Jorge: Como arte-finalista, queria trampar com Ivan Reis e Roger Cruz. Já se eu fosse desenhista, queria trabalhar ao lado de Frank Miller, com arte-finalistas do naipe de Joe Pimentel e do Marcelo Campos.
A ARCA: Falando em personagens, quais são os seus preferidos? Um já é o Aranha…
Jorge: Além do Aranha, eu gosto do Batman e comecei a gostar do Demolidor e do Thor, que estavam com histórias e a arte bem legais.
A ARCA: Qual é o seu ponto forte quando passa a tinta? E o que você acha que tem que melhorar no seu trabalho?
Jorge: Meu ponto forte acho que é a variação de espessura que aplico nos traços. Cara, eu tenho muito o que melhorar em meu trabalho, sei lá, desenvolver técnicas novas, ser mais “ousado”.
A ARCA: O que quer dizer com “ousado”?
Jorge: Arriscar a fazer efeitos, usar materiais diferentes, técnicas diferentes, essas coisas.
A ARCA: Você é um profissional iniciante no mercado americano. O que foi mais difícil pra você até conseguir um lugar nesse mercado de trabalho concorrido?
Jorge: Acho que chegar a um nível exigido por eles…
A ARCA: Uma das coisas que se faz nesse campo é a pesquisa. Você faz algum tipo de pesquisa na hora de trabalhar? Livros, internet, alguma coisa?
Jorge: Eu uso bastante a internet quando não encontro o que preciso em livros. Referência é muito importante pra quem desenha, acredito que esse é um dos pontos que diferencia um profissional de um, digamos, amador…

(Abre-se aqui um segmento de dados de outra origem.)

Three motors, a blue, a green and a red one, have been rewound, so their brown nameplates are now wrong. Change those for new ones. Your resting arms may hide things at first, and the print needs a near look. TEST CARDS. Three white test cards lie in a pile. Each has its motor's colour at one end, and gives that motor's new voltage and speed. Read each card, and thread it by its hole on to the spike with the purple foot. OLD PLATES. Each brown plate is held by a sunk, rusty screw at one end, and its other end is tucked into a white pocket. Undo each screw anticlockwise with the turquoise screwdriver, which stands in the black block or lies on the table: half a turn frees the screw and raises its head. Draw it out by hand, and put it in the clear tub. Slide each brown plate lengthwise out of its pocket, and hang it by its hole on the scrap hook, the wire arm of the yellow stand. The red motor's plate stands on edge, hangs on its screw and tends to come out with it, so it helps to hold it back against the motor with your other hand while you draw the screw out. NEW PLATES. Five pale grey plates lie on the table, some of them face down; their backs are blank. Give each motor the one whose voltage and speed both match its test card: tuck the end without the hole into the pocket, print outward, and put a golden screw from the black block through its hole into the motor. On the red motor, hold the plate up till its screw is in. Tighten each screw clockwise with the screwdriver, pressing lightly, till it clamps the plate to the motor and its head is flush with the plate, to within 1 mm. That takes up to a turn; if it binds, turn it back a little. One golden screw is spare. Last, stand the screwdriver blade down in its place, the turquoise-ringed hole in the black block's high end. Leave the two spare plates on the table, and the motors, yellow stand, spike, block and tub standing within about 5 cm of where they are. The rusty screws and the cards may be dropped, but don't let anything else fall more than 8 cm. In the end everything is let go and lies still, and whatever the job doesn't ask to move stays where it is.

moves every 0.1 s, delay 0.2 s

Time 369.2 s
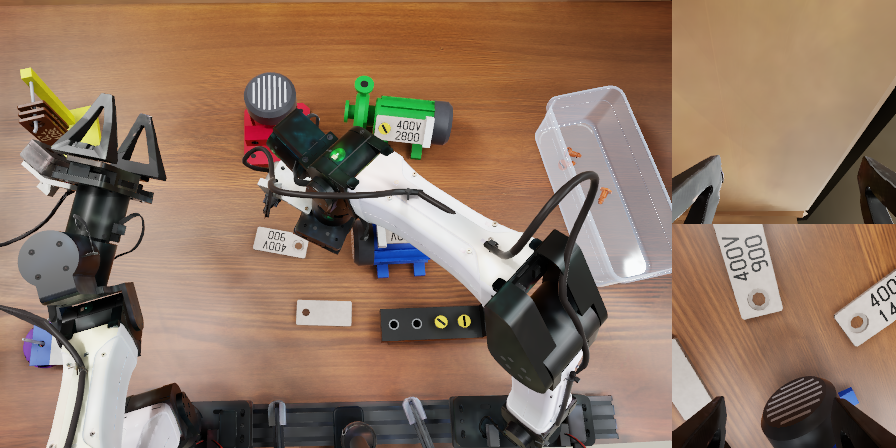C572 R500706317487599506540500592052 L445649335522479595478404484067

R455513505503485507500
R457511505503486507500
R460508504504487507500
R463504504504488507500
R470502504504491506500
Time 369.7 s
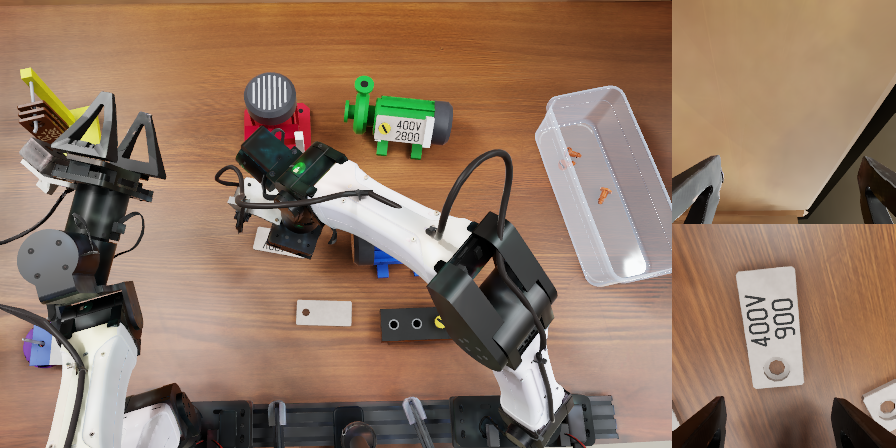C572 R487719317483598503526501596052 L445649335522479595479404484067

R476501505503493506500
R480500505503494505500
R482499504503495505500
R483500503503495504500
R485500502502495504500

A ARCA: E o que você aconselharia pra alguém que está onde você esteve, ou seja, batalhando pra entrar numa grande editora?
Jorge: Desista! (risos) Brincadeira, pessoal. Insista. É isso, insistir, e não desistir!! No começo é dificil prá caramba. Você vai levar vários “não” na cara, então o negócio é ter persistência. Um dia você consegue e, conseguindo, não estacione pensando que você não precisa aprender mais nada: continue pesquisando para melhorar seu trabalho, você sempre tem algo pra aprender!
A ARCA: Seu irmão é desenhista, não? Como é ter alguém próximo pra compartilhar experiências e aprender mais?
Jorge: É uma mão na roda. Nós sempre pedimos opiniões um para o outro e é muito bom porque, às vezes, a gente não consegue enxergar onde está o erro no desenho e, tendo alguém que entenda do assunto por perto, ajuda muito!
A ARCA: Para finalizar, você acha que um dia os profissionais e os fãs de quadrinhos irão presenciar um mercado brasileiro tão bom quanto o americano?
Jorge: Olha, é complicado dizer, mas eu espero que sim!